#callfor AI Use in Marginalized Media Markets (Media and Communication)

Inicio: 01/11/2025 Fin: 15/11/2025

Entidad Organizadora:

Media and Communication

Localización:

Uncivil online communication, such as personal harassment, hate speech, or hateful misinformation, poses a pressing challenge in Western democracies and beyond. Most users regularly encounter such incidents, with marginalised groups and professional communicators like journalists being particularly affected. The consequences for individuals, digital discourse, and society at large are profound. Identifying these incidents and responding with counterspeech or reporting can help mitigate their impact. In addition to, or in support of, interventions by internet users, AI could have a crucial role in detecting and addressing uncivil online communication.

For example, journalists and fact-checkers can leverage AI tools to identify uncivil online comments, enabling them to manually moderate, verify, and debunk harmful content (Dierickx & Lindén, 2023; Stoll et al., 2019). Likewise, citizens who regularly engage in counterspeech can benefit from AI tools to receive factual support, maintain emotional detachment, and seek assistance when faced with harmful speech in response to their counterspeech efforts (Mun et al., 2024; Obermaier et al., 2023). However, counterspeakers themselves are concerned about the potentially negative effects of AI on people’s perceptions of the authenticity of counterspeech, their own agency, and the functionality of counterspeech (Mun et al., 2024). Similarly, users’ willingness to engage with innovative counterspeech technologies varies along the specific characteristics of the technology, such as its risk of depleting already limited resources even more (Frischlich et al., 2024).

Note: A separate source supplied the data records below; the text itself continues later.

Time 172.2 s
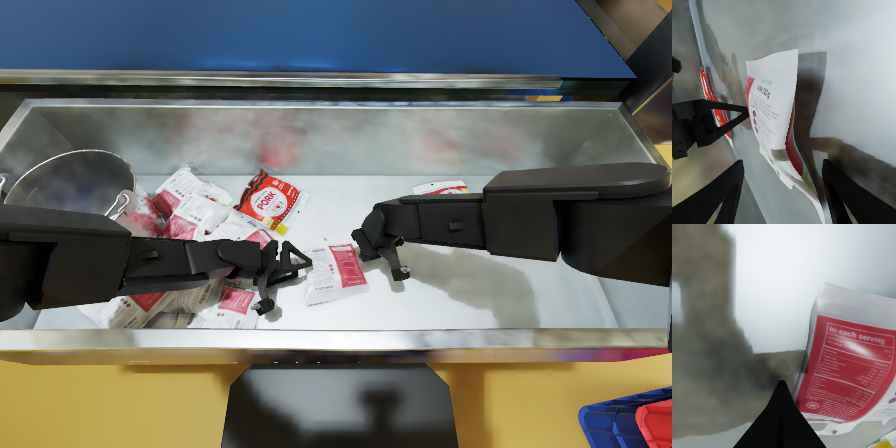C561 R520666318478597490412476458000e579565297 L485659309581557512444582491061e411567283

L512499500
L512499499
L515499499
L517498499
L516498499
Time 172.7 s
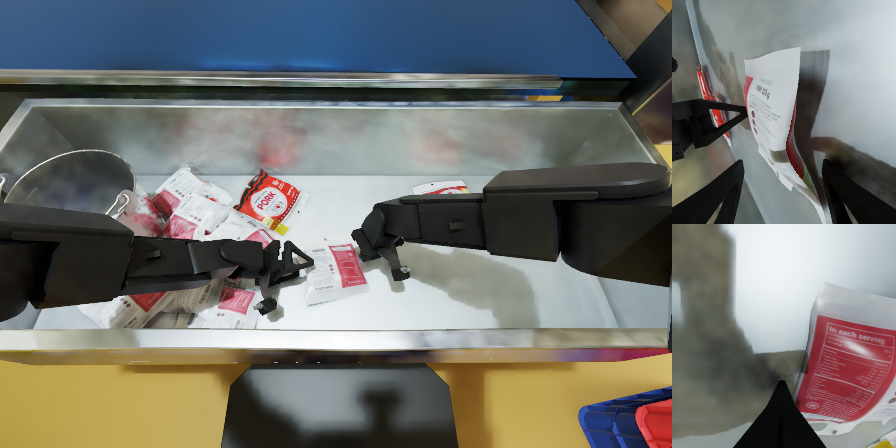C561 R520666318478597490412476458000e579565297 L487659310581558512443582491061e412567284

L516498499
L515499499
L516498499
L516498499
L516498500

This thematic issue aims to consolidate cutting-edge research on the use of AI for detecting and countering uncivil online communication, user perceptions of AI use in counterspeech, and the associated risks and opportunities of this AI application. Potential contributions can include, but are not limited to, articles that:

  • Develop, test, or employ AI to detect or respond to uncivil communication or counterspeech;
  • Study the perspectives of senders, targets, bystanders, moderators, etc., on the employment of AI;
  • Present or discuss theoretical frameworks for understanding human–AI relationships in the context of counterspeech;
  • Reflect on normative or regulatory frameworks around AI and counterspeech;
  • Employ qualitative, quantitative, or computational measures.